Stability and cost under partial fulfillment: In counterfactual explanation and recourse, cost incurred under iterative partial fulfillment of counterfactual instructions is closely tied to algorithmic stability. Unstable or randomized CF generators induce oscillation, increased cost, and fairness risks (Zhou, 2023).

5. Applications Across Modalities and Domains

Language-only: Task-solving under redundant, conflicting, or personality altering instructions for math, QA, text classification, and dialogue (Qi et al., 29 Jan 2026, Kumar et al., 8 Apr 2025, Li et al., 2023).
Vision–language–action: Counterfactual instruction–action relabeling for navigation and robotic policies, enhancing generalization and adherence to fine-grained commands (Glossop et al., 19 Aug 2025, Wang et al., 2022).
Conditional generative modeling: Biomedical image generation with progression descriptions as counterfactual instructions (e.g., BiomedJourney), enabling the synthesis of plausible disease progressions or treatment responses (Gu et al., 2023).
Autonomous agent control: Formal frameworks for user-facing, intent-driven agent control with reliable counterfactual introspection and conformal guarantees, particularly in closed-loop and safety-critical settings (Farzaneh et al., 27 Jan 2026).
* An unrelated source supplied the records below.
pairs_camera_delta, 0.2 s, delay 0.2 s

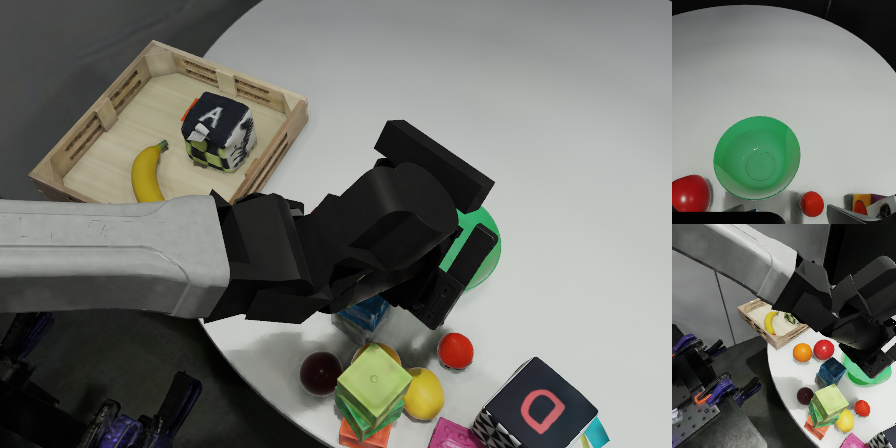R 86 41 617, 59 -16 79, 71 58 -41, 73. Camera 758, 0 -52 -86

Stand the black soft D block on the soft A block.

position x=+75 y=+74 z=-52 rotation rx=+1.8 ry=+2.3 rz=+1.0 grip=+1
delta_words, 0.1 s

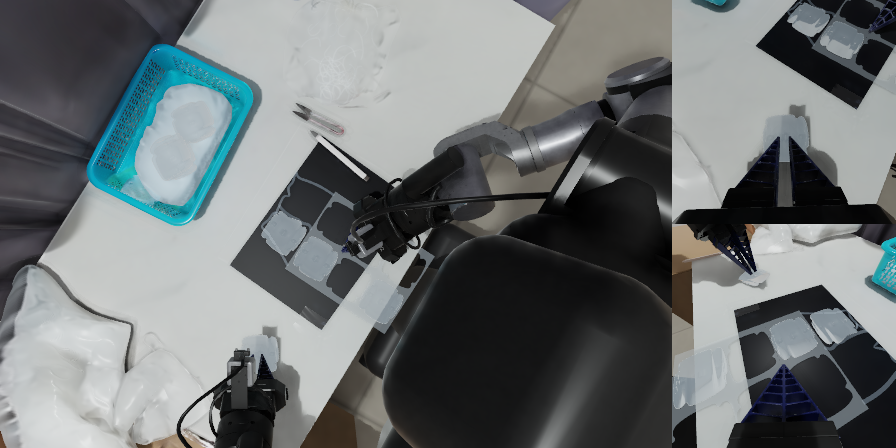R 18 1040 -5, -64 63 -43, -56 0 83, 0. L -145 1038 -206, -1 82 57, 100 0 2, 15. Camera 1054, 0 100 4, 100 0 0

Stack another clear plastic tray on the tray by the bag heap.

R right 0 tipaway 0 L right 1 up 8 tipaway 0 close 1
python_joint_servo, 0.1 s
6. Alignment, Robustness, and Open Challenges

Counterfactual instruction following exposes fundamental obstacles in building instruction-robust AI:

Alignment coverage gap: High instruction-following (IF) scores and raw accuracy metrics do not correlate with robustness under even trivial, logically redundant constraints. Both task-solving models and generative models are susceptible to reasoning derailment when even non-functional constraints are introduced (Qi et al., 29 Jan 2026).
Interference phenomena: Instructional detail (e.g., order of attributes, number of constraints), prompt structure (e.g., sequential vs. non-sequential control flow (Jaffe et al., 26 Jan 2026)), and attribute entanglement produce interference that is not mitigated by scaling or standard alignment protocols (Kumar et al., 8 Apr 2025, Li et al., 2023, Qi et al., 29 Jan 2026).
Mitigation approaches: Augmenting training with synthetic self-evident constraints, constraint-aware RL objectives, attention-regularization strategies, and explicit cycle-consistent or causal learning schemas are proposed as directions to build true counterfactual-following capability (Qi et al., 29 Jan 2026, Glossop et al., 19 Aug 2025, Wang et al., 2022).
Measurement and evaluation: Metrics like SustainScore, Degree of Contrast, Cycle Consistency losses, and information-theoretic proxies are necessary but not sufficient for robust instruction-following assessment; combined evaluation and adversarial benchmarking are required.